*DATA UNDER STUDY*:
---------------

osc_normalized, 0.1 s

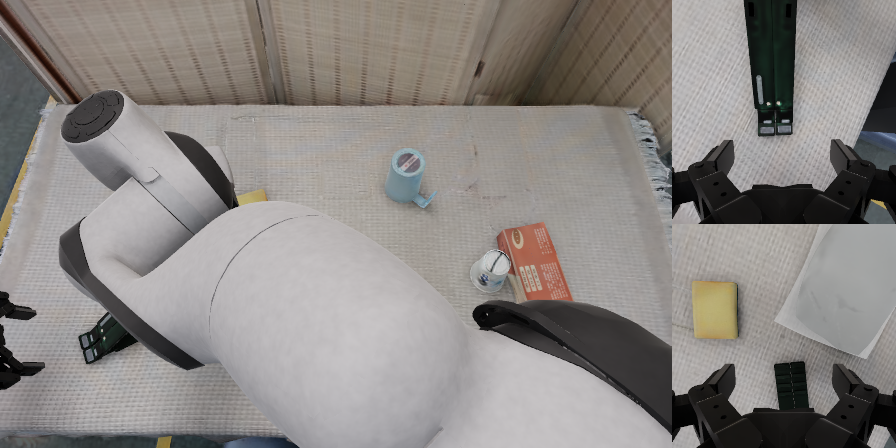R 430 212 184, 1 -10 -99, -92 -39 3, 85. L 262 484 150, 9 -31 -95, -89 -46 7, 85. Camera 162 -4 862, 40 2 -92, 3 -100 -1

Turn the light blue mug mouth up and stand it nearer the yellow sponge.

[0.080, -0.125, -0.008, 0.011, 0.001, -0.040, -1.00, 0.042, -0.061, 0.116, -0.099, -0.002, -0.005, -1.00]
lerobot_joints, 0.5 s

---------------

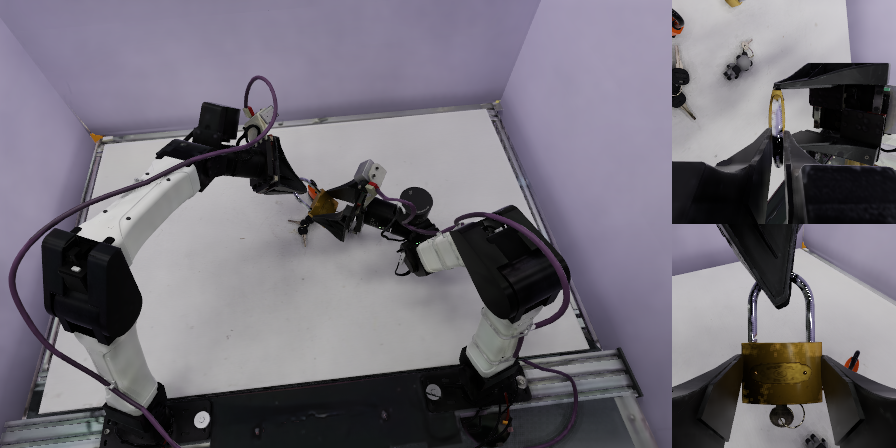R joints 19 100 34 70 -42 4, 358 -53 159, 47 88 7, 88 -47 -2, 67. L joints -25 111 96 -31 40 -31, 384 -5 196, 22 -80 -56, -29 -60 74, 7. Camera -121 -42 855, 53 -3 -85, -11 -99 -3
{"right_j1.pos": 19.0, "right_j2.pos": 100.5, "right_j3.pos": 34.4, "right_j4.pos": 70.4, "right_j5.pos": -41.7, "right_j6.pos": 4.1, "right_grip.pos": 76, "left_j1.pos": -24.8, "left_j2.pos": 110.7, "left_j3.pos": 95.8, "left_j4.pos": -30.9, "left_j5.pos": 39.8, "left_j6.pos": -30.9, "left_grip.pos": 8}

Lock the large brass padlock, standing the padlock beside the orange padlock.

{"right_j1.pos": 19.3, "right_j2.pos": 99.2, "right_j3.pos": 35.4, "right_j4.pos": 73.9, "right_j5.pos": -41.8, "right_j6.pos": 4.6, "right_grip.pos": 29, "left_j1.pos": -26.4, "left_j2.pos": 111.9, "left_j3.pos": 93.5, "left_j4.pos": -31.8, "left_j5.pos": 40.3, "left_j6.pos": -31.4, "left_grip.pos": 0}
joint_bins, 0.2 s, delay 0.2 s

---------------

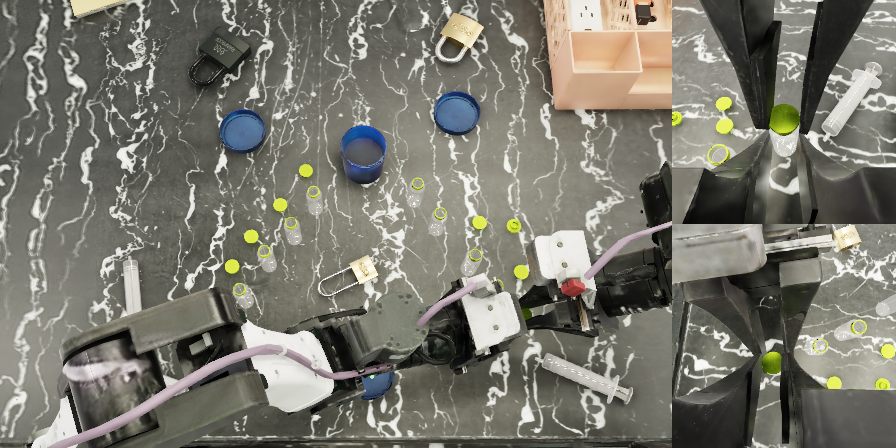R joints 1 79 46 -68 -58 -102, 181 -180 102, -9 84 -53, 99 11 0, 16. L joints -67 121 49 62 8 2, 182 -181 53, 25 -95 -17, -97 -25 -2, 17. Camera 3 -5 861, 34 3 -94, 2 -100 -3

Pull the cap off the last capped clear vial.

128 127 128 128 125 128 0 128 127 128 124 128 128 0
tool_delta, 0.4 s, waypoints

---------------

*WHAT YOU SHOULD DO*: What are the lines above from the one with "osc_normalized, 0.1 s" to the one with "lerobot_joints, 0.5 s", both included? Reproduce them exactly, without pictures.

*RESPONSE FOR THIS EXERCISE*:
osc_normalized, 0.1 s

R 430 212 184, 1 -10 -99, -92 -39 3, 85. L 262 484 150, 9 -31 -95, -89 -46 7, 85. Camera 162 -4 862, 40 2 -92, 3 -100 -1

Turn the light blue mug mouth up and stand it nearer the yellow sponge.

[0.080, -0.125, -0.008, 0.011, 0.001, -0.040, -1.00, 0.042, -0.061, 0.116, -0.099, -0.002, -0.005, -1.00]
lerobot_joints, 0.5 s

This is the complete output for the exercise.